EPA. RFS. Reality.

on October 21, 2014 at 2:00 PM

EPA Proposes Changes To Ethanol Mandate In Gasoline

Interesting Reuters piece last week on the Renewable Fuel Standard (RFS) and very tardy 2014 ethanol-use requirements, now more than 10 months overdue from EPA. Reuters reports:

The Obama administration is trying to balance its support for renewable fuels with awareness of infrastructure constraints at gas stations as it finalizes targets for 2014 biofuel use, agency officials said on Tuesday. But with only 11 weeks left in the year, the administration also needs to weigh oil refiners’ ability to comply with the long-delayed requirements, one official told the Reuters Global Climate Change Summit.

The article goes on to quote Janet McCabe, who leads EPA’s division overseeing the biofuels program:

(McCabe) acknowledged that delays in setting the targets, formally called the Renewable Fuel Standard (RFS), should be taken into account. “We need to be mindful of where we are in the year,” McCabe said …

Reuters reports that EPA had proposed lowering ethanol mandates for 2014 because the U.S. was on a collision course with the 10 percent blend wall – the point where RFS mandates will require ethanol to be blended into gasoline at levels higher than the 10 percent fuel (E10) for which most of today’s vehicles were designed. Lately, the administration has hinted it would back off that plan. Reuters:

EPA’s proposal to cut 2014 targets roiled biofuel products. The industry has been lobbying for the EPA to change course, arguing that the agency’s proposal would encourage oil refiners to limit the use of renewable fuels simply by not investing in new fuel pumps. McCabe said the agency is trying to figure out how best to achieve the biofuels goals in light of lower gasoline use. Because gasoline use is less than anticipated when Congress passed the law government the biofuels requirements, “those numbers just don’t quite fit any more,” she said.

Let’s point out some facts on infrastructure. First, the difficulties the administration finds itself in with the RFS aren’t because industry is constraining service stations in the selling higher ethanol blend fuels like E85.

Of the country’s retail gasoline stations, 95 percent are independently owned and operated. Decisions on the types of fuels sold at those stations are made by lots of independent small business owners.
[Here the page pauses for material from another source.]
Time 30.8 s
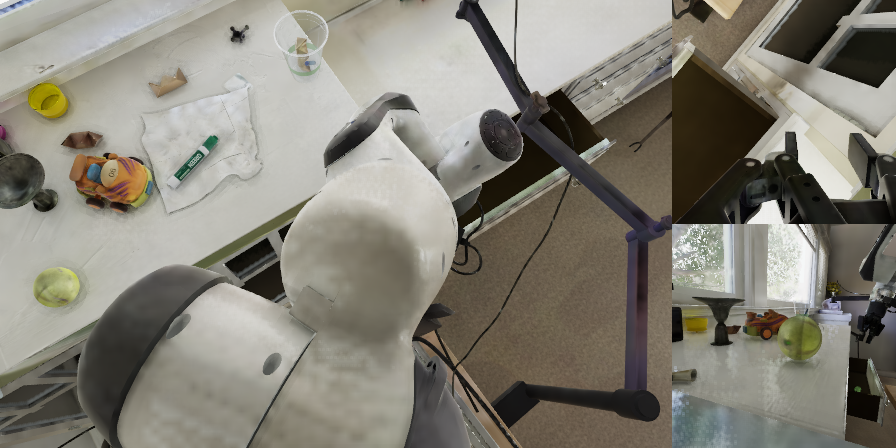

They in turn are responding to weak consumer demand – E85 is about 0.15 percent of total gasoline demand compared to more than 5 percent for ethanol-free E0 – which they must weigh against the costs of refitting a station with tanks, fuel lines and dispensers compatible with gasoline containing more than 10 percent ethanol. Such costs could run from the tens of thousands of dollars up to $100,000. E85 is being judged by the market and found wanting, particularly as consumers discover that E85 has less energy than conventional gasoline.

Now, about the RFS calendar. As McCabe says, the reality is that EPA is nearly 11 months late issuing ethanol-use levels for 2014 – which were supposed to be issued in November 2013. It’s an understatement indeed to say that the agency needs to be “mindful of where we are in the year” – which is to say, 2014 is nearly over and gone, a year in which refiners have had to guess what would be required of them under the RFS.

Lastly, McCabe’s comment about “numbers that just don’t quite fit any more.” This is another acknowledgment from EPA that the blend wall indeed exists, and it is making the RFS unworkable. Running into the blend wall could mean bad outcomes:

No, the numbers under the RFS for ever-increasing ethanol use don’t fit, and the RFS doesn’t work. Whatever usefulness the program was supposed to have in terms of reducing imports has been superseded by increased domestic oil production, which is lowering imports to the point where the government says the U.S. could reach zero net imports as a share of domestic consumption in the foreseeable future.

The RFS is broken, politicized and could end up harming the economy and consumers – a recipe for repeal if ever there was one.